Dalga geçer gibi güldü ve kolumdan tutarak beni evin dar koridoruna çıkardı.
6 ay önce burada yaşayan valinin evine gideceğimizi biliyordum, o evde kalıyordu Harry.
Vali öldürülmüştü ama kimse evinde kalan eşyaları umursamıyordu.
Hatta bir keresinde Harry'nin valinin içkilerini içtiğini hatırlıyordum.
Birini öldürmek bu vahşi ruhlu adamları etkilemiyordu.
Askıdan montumu alıp uzun elbisemin üzerinden geçirdim ve kendimi montuma iyice sardım, dışarının çok soğuk olduğunu biliyordum.
Kapıyı açıp ilk ben çıktığımda o da hemen ardımdan çıktı.

Silahını kontrol edip kolumdan tuttu ve büyük adımlarla beni valinin evine yönlendirdi.
Onun büyük botları altında ezilen karın sesleri beni kuzgun bir ceylan misali çekindirirken o avını arayan bir aslan gibi görünüyordu.
Köşeyi döndüğümüzde ayağıma suyun girmesiyle adımları yavaşlattım ama bu onu durdurmamıştı.

"Adını biliyorum."
Söylediğiyle anlamsızca ona bakarken o konuşmaya devam etti.
"Mika."

"Cehenneme girenler listesinde falan mı gördün?"

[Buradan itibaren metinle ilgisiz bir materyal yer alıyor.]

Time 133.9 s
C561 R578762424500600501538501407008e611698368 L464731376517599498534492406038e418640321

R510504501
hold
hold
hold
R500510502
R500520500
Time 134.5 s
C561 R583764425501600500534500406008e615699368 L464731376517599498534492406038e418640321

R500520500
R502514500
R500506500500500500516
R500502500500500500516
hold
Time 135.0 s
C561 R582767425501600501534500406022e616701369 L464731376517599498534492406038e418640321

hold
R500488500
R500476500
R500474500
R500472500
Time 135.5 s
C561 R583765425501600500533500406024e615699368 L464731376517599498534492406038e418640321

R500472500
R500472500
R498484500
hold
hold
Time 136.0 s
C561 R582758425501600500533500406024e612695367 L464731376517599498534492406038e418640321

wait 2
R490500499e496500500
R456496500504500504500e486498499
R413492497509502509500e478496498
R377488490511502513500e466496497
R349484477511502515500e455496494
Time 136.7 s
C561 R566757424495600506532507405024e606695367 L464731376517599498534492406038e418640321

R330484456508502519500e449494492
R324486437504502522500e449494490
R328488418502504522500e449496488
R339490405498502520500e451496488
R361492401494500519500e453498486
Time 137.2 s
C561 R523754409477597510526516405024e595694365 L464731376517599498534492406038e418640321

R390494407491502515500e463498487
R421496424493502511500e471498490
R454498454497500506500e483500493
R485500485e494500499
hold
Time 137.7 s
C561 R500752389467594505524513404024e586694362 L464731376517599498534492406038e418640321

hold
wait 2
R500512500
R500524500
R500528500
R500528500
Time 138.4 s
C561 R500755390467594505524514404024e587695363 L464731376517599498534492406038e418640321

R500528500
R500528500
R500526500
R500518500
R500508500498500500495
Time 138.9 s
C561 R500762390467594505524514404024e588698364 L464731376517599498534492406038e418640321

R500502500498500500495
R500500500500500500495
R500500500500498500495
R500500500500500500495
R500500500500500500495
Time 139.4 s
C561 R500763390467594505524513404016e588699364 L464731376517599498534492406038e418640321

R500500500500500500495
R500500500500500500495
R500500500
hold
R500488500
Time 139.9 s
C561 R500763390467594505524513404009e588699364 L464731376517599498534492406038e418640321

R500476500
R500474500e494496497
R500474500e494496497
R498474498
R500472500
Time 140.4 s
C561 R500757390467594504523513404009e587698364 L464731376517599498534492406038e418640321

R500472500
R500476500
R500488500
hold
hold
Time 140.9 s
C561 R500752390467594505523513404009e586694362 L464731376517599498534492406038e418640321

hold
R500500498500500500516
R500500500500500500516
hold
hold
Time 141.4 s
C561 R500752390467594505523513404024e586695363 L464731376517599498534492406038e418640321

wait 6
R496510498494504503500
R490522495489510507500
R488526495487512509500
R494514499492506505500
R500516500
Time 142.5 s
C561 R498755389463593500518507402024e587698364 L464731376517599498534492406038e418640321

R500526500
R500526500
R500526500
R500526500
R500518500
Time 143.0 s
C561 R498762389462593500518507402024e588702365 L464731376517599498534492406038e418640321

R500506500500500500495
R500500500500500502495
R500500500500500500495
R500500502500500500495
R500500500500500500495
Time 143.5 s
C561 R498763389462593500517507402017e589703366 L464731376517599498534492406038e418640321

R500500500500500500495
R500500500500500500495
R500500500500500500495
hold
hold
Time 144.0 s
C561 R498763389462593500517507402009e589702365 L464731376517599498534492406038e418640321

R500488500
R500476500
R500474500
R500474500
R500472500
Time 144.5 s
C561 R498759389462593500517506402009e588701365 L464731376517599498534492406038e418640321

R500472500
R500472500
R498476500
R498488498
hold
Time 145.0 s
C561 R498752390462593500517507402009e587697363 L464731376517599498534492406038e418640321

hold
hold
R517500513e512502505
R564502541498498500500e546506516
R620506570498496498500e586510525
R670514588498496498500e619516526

"Cehenneme gideceğini mi düşünüyorsun?" ayağımın kaymasıyla kalçalarım üzerine devrilecektim ki kolumdaki elini sıkılaştırarak beni tekrar kaldırdı.
"Üstelik cennet kadar güzel görünürken."

"Cehenneme gideceğim çok açık." dedim düzgün adımlar atmaya çalışıp.
Tek bir sakarlığımda düşer ve beyin kanaması geçirirdim.
Belki bu yaşadığım şeyi bitirirdi ama ben İngilizlerin mağlup oluşunu görmeden ölmek istemiyordum.

"Dedi cennet kokulu kadın." diye beni tamamladığında kalbim sıkışmıştı. İlk defa bu kadar uzun konuşmuştuk ve bende bunu kaldırabilecek güç yoktu.
Ciddi anlamda bana bir gün içerisinde hem güzel olduğumu hemde güzel koktuğumu söylemişti.
Hem de cennet kadar.

Uzaktan bizi gören askerler İngiliz bir adamın yanında Amerikan bir kadını görmeleriyle şaşırıyorlardı.
Benim bir suç işlediğimi ve onun da beni öldüreceğini sanıyor olmalıydılar çünkü bu 6 ay içerisinde benim gözlerimin önünde bir çok Amerikalı insan ölmüştü.
Bir kişinin daha ölmesi kimseyi etkilemezdi.

Bir asker siyah demir kapıyı hızla açtı ve biz içeri girdik.
İki askerin ortasından daha geçtiğimizde onun evinin neden bu kadar güvenlikli olduğunu düşündüm.
Burada onu koruyan bu kadar adam varken o hiç koruma olmadan bizim evimize geliyordu.
Babam tüfeğini çıkarıp onu vursa ne yapabilirdi ki?

"Annene benziyorsun Mika."

"Bu iyi bir şey mi?" ince uzun merdivenleri çıkarken konuştum. "Çünkü ben Amerikanım, İngiliz değil."

"Annen de İngiliz değil."

"Annem İngiliz." bu iğrenç bir şeymiş gibi konuştuğumda biraz onun ülkesi hakkında kötü düşünenlerin olduğunu bilmesini istiyordum.